等到后来他逐步发现,红军不仅没有被在四川“围歼”,反而成功跳出包围圈,继续向西北挺进时,这才意识到,四川这盘棋并没有按照他写好的剧本发展。
不得不说,他对红军的顽强生命力估计不足,对地方军阀在生死关头的自保本能,也同样缺乏足够警惕。
八、红军与川军擦肩而过:路不同,心思各异
从红军的角度看,1935年入川之路,是一段极其险峻的历程。敌人不止一个方向:南面、东面有中央军部队紧追不舍,周围还有地方军阀虎视眈眈。要突围,只能在山地、河谷之间寻找可行之路,每一段路都可能遇上新的围堵。
在这样的大背景下,川军这边“打一枪,留三分”的态度,无疑给了红军重要的喘息机会。某些战斗打得很凶,那是无法避免的硬碰硬;但更多时候,红军面对的,是一种“表面追击,实则敷衍”的封锁。

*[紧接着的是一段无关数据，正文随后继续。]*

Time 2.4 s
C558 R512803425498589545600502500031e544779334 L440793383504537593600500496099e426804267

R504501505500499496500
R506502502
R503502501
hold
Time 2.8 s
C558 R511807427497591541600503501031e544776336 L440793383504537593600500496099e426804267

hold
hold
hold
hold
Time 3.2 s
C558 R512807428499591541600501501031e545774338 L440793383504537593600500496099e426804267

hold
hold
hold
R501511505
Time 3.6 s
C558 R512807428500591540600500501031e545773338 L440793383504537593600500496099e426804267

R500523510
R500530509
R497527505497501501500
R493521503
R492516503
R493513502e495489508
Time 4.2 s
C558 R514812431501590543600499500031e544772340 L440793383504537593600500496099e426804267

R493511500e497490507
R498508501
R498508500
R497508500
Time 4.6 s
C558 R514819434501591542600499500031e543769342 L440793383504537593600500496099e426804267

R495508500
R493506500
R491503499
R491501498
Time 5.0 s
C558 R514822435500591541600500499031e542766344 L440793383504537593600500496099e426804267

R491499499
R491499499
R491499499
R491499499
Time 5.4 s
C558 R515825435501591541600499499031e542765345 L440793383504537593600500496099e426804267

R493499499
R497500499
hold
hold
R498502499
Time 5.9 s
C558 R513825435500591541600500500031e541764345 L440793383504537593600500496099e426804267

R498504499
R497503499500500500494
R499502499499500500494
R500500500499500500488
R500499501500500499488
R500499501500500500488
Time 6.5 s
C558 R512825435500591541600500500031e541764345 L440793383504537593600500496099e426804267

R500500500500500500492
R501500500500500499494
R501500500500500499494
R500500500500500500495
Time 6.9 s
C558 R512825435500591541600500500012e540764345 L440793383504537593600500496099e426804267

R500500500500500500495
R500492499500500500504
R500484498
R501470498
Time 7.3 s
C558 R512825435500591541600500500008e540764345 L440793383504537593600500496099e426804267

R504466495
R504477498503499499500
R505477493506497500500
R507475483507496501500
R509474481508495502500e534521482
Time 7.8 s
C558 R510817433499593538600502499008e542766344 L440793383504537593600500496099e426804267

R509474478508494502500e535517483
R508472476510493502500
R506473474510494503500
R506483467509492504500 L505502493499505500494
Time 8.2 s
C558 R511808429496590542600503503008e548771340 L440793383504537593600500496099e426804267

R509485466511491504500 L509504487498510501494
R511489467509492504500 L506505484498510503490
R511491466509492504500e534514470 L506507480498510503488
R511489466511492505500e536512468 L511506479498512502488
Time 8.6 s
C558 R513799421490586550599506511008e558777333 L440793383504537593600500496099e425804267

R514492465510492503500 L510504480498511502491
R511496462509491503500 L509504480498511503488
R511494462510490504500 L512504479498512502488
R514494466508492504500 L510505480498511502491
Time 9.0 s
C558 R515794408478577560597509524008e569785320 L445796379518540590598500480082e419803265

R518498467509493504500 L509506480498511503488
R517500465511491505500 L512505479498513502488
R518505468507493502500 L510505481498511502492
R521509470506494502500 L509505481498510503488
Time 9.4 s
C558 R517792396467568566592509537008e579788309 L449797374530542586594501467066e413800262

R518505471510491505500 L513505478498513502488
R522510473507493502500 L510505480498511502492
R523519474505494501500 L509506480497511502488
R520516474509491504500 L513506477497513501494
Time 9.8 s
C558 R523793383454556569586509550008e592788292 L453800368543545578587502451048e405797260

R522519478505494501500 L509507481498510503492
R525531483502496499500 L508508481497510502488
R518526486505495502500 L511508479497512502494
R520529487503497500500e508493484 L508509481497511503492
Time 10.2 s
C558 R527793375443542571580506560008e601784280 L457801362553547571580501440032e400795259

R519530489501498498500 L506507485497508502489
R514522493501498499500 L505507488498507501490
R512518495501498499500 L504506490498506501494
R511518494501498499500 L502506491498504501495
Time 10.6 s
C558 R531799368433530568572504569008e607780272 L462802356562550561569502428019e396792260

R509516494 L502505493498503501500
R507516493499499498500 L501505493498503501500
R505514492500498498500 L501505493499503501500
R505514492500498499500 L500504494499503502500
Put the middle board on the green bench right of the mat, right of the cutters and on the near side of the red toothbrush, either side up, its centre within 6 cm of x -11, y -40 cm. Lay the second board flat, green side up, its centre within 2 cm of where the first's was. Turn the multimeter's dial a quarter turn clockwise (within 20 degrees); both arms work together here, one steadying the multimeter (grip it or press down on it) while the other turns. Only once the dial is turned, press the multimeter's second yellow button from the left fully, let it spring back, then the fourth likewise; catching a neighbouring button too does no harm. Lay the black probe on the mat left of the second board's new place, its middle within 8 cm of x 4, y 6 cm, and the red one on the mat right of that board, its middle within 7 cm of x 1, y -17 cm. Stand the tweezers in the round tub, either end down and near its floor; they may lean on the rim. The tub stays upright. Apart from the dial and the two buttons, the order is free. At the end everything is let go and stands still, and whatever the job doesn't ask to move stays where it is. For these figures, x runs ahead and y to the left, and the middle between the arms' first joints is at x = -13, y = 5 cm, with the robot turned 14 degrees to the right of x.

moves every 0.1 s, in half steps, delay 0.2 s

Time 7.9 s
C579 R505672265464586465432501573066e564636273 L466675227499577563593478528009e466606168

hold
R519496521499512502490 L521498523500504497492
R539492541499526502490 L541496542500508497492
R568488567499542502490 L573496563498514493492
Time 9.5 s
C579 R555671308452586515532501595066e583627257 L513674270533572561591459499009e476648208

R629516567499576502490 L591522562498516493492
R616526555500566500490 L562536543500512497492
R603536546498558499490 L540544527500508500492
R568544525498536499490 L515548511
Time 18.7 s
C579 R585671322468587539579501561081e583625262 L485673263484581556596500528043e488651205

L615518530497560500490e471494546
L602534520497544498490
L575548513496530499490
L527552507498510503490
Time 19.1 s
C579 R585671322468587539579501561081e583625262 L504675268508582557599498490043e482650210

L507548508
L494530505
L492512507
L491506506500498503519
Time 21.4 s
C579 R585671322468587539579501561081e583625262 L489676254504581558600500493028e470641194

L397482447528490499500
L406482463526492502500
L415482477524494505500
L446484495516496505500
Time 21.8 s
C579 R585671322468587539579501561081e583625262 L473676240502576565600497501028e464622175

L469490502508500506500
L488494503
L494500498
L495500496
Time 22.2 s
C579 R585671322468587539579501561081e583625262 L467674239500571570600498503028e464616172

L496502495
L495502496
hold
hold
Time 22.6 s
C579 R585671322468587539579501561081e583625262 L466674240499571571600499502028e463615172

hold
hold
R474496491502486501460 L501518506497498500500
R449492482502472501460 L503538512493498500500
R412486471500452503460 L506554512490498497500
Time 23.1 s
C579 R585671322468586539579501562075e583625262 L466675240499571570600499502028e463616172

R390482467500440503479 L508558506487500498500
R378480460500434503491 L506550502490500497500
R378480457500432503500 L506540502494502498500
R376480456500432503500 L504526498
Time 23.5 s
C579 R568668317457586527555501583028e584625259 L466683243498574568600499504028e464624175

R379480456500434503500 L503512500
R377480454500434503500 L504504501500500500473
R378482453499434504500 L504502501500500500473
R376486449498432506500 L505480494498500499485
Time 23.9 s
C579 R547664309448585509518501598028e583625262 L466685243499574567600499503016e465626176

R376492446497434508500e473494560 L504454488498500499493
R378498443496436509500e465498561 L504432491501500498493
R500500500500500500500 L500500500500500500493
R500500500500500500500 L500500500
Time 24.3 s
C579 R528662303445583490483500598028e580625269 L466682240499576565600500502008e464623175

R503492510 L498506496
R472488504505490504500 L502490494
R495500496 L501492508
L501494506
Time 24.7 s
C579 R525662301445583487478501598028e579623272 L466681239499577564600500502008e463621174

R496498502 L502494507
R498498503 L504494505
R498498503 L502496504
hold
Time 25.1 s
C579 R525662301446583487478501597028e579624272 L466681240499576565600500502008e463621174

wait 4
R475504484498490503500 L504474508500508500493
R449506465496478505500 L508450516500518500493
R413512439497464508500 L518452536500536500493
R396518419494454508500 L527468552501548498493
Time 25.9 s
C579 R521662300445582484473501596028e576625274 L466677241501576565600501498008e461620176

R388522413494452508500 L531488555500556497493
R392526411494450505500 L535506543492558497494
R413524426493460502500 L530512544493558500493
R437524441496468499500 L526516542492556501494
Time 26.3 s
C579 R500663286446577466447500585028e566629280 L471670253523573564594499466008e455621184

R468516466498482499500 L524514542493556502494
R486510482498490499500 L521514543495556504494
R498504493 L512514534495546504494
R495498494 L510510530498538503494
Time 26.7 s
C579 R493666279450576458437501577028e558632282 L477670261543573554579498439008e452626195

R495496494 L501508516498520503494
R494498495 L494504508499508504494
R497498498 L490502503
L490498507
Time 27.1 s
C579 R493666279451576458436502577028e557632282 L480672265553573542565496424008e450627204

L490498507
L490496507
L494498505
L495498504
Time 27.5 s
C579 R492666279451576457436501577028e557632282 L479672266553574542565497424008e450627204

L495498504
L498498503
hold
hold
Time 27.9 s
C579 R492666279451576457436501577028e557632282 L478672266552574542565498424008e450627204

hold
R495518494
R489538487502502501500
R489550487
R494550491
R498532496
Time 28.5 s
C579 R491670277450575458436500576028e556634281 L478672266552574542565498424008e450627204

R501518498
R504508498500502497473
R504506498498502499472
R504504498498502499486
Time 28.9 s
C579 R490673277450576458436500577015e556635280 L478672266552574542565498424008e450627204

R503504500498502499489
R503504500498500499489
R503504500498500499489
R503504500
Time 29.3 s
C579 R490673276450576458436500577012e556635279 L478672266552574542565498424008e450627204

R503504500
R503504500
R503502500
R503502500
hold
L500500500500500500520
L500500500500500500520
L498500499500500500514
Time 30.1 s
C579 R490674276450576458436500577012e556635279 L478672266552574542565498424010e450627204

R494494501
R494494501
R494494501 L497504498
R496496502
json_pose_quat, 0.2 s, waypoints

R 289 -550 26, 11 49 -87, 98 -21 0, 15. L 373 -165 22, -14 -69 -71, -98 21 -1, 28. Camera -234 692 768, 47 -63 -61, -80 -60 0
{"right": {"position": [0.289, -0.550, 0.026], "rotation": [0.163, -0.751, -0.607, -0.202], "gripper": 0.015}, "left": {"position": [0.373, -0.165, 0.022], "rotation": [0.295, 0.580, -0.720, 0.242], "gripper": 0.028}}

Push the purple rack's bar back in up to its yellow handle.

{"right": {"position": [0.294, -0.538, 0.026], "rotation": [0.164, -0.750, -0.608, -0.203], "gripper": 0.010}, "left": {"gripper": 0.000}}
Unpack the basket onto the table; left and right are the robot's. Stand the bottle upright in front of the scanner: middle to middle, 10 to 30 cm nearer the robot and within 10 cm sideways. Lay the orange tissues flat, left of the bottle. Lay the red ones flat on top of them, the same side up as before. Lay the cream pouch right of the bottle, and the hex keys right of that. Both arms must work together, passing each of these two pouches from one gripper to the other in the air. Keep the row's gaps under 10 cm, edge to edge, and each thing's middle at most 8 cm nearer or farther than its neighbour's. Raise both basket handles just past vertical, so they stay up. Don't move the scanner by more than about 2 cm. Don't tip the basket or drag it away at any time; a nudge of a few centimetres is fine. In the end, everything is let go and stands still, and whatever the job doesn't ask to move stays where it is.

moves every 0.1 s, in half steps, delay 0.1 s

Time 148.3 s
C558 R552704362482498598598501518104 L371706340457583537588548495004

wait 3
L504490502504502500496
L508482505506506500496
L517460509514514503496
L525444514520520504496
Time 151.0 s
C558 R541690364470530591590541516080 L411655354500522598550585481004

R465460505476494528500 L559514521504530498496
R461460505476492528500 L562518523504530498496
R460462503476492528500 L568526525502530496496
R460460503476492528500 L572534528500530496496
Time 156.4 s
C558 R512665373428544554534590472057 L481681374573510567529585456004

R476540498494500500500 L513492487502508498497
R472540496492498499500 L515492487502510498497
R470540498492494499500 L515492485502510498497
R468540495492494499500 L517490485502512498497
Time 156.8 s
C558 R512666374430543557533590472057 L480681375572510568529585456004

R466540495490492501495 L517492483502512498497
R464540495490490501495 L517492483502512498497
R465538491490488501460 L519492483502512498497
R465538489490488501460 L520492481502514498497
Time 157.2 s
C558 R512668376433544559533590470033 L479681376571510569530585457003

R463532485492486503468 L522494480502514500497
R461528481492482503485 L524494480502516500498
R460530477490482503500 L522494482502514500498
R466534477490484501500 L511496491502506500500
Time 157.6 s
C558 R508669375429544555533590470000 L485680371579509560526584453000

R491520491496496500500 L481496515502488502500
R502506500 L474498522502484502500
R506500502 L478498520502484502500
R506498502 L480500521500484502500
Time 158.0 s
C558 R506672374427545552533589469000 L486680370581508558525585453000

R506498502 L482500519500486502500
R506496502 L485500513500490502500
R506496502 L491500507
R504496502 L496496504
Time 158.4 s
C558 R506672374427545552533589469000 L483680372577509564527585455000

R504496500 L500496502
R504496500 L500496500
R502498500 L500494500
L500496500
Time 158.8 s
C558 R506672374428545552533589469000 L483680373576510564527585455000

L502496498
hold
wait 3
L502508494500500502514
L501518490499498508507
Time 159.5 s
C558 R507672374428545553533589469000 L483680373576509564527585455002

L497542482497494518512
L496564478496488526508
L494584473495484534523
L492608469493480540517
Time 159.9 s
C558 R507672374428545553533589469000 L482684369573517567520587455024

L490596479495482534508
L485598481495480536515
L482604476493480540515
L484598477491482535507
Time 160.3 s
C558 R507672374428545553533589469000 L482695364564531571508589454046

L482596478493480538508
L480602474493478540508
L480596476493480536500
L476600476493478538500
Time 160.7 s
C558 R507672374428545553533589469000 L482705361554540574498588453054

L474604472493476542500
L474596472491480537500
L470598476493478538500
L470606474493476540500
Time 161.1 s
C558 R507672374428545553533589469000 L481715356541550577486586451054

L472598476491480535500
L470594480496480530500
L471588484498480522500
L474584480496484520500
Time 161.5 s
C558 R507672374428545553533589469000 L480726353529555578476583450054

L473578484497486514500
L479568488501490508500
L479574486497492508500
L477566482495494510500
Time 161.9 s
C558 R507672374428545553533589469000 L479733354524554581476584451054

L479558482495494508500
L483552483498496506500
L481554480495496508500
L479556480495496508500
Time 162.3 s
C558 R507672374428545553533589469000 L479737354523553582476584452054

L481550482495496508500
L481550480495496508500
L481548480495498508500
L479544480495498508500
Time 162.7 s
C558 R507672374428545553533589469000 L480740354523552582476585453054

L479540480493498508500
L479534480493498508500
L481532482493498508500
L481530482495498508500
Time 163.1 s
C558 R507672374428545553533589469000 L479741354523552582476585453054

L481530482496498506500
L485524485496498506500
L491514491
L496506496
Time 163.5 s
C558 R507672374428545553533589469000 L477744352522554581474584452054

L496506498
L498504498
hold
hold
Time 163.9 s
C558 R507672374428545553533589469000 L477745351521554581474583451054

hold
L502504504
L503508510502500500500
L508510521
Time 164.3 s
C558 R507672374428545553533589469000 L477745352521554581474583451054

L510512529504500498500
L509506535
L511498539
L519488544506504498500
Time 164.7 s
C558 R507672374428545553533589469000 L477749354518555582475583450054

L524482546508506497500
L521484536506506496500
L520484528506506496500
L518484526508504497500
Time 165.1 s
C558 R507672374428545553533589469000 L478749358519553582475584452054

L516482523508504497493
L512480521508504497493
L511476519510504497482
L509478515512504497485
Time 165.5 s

这一点,从当时的战斗记录里也能看到痕迹:与中央军交战,红军的伤亡往往集中且惨烈;与部分川军部队遭遇,则有时只发生短暂接触,很快就脱离战斗。
从川军一侧来看,他们既不愿意也不敢被贴上“通共”、“放跑红军”的标签,所以必须有“作战记录”,必须有“交火场面”。但他们更不想真为南京在山里拼命,打得自己家底空空如也。
这种两难局面下,双方最终形成了某种“擦肩而过”的状态:红军急着北上寻找新的生路,川军急着表明态度但又保全自己。战场上,你追我赶;历史往后看,却是一种复杂的“各怀算盘”。
九、刘湘一句“别太拼命”的分量
回过头再看刘湘对郭勋祺说的那句“别太拼命”,分量其实很重。
这不是一句简单的“爱惜部下”。对当时的刘湘来说,这是在夹缝中的一种政治选择。执行命令,但不把命压在蒋介石的赌桌上;与红军敌对,但尽量不打成鱼死网破的局面。
当然,不能把刘湘说成什么“高风亮节”的人物。他终究是旧军阀出身,守的是自己的地盘,算计的也是自己的力量。他之所以选择留余地,是因为看清了蒋介石的用意之后,更在乎四川是否还牢牢掌握在自己手里,而不是单纯为红军考虑。
郭勋祺则是这盘棋里执行具体行动的人。他懂得刘湘话里的意思,也知道电报里的险意,于是在战场上用一种看似“进攻踊跃”、实则“刻意留力”的方式,给红军一条路,也给川军留了元气。
从结果上看,蒋介石“一箭双雕”的计划,终究只实现了一小半。红军虽然在长征途中付出了极其惨重的代价,却并未在四川被“围歼”;川军也并没有像电报所期望的那样“消耗过半”,刘湘依旧在四川维持了几年统治。
这一年,四川山河间的枪声,表面上都叫“追剿红军”。可真正背后的较量,已经远远超出了一场简单的“围追堵截”,而是各方势力在生死边缘的一次权衡与选择。
这句“别太拼命”十大配资公司平台,说出口的时候轻,落在历史里面,却成了一笔不大不小的注脚。